True Bible Answers

What does the Bible mean when it says that God remembered something?

When Scripture says "God remembered," it does not imply that God had forgotten. The omniscient God never has a lapse of memory. Rather, the expression marks the moment when God acts on what He has always known and purposed — when His hidden counsels break into visible intervention. It is the turning point from patience to action, from silent faithfulness to open deliverance.

God Remembered Noah (Genesis 8:1)

The phrase appears first — and perhaps most strikingly — after the flood. For five months Noah and his family floated on a shoreless sea with no sign of relief. Then comes the pivotal sentence: "God remembered Noah."

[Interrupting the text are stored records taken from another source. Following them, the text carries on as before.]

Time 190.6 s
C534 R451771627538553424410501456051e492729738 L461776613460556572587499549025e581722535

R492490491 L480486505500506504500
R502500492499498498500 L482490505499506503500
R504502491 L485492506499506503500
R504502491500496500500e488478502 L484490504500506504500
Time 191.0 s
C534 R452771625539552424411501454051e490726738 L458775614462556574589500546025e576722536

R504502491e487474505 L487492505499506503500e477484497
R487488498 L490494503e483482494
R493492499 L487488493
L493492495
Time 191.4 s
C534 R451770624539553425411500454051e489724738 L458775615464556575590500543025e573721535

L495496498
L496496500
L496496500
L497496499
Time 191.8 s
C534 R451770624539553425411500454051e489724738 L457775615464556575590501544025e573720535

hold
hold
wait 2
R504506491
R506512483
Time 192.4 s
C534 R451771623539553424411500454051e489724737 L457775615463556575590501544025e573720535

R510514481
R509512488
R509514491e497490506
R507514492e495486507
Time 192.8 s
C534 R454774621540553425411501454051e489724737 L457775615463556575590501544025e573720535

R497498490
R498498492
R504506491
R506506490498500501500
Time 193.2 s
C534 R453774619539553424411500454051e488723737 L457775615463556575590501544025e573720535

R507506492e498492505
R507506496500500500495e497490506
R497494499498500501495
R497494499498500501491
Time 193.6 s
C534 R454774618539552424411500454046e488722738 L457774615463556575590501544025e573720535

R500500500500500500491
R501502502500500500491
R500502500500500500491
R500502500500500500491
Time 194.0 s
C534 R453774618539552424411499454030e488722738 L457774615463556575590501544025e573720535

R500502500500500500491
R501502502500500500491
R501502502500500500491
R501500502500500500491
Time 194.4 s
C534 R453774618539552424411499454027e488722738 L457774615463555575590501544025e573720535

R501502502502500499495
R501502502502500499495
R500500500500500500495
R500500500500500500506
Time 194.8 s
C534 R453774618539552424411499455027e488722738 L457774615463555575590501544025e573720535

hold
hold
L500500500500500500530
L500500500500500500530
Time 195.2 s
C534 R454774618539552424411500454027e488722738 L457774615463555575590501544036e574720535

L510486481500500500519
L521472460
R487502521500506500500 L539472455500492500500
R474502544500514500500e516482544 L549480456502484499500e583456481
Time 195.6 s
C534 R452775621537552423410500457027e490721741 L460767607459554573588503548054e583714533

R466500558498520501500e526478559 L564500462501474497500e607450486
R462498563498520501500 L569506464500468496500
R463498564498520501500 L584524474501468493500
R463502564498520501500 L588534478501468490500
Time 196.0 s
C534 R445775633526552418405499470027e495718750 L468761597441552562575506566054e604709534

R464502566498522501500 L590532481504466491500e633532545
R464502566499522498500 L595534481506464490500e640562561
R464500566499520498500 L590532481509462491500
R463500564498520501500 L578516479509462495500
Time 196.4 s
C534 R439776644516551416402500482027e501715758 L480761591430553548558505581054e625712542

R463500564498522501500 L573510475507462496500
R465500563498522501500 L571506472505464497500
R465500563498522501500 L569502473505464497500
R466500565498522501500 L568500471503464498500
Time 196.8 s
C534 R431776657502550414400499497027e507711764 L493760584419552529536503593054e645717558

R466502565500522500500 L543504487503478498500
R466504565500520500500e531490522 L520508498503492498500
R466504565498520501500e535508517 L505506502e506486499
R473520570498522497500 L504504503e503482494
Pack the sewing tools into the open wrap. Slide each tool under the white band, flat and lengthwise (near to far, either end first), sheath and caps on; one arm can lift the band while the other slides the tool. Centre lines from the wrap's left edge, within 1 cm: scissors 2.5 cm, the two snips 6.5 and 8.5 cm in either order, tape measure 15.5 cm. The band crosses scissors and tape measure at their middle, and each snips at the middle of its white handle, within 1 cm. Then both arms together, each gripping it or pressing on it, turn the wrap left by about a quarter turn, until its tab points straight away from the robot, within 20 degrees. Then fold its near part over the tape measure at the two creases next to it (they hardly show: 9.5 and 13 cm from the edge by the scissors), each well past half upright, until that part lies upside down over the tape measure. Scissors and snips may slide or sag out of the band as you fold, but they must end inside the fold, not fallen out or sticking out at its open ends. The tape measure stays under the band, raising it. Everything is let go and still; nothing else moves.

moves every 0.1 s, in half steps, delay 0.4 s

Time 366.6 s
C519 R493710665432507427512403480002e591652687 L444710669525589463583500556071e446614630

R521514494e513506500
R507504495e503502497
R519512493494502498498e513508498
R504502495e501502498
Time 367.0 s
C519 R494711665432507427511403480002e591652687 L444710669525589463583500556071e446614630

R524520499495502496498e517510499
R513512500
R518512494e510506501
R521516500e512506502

C. H. Mackintosh draws out the deeper significance:

"And God remembered Noah." The strange work of judgement being over, the saved family, and all in association with them, come into remembrance. "God made a wind to pass over the earth; and the waters assuaged; the fountains also of deep and the windows of heaven were stopped, and the rain from heaven was restrained." … Judgement is God's "strange work." He delights not in, though He is glorified by, it. Blessed be His name, He is ever ready to leave the place of judgement, and enter that of mercy, because He delights in mercy.

C. H. Mackintosh

For Mackintosh, "God remembered" signals the end of judgment and the dawning of mercy — because mercy is where God's heart truly rests.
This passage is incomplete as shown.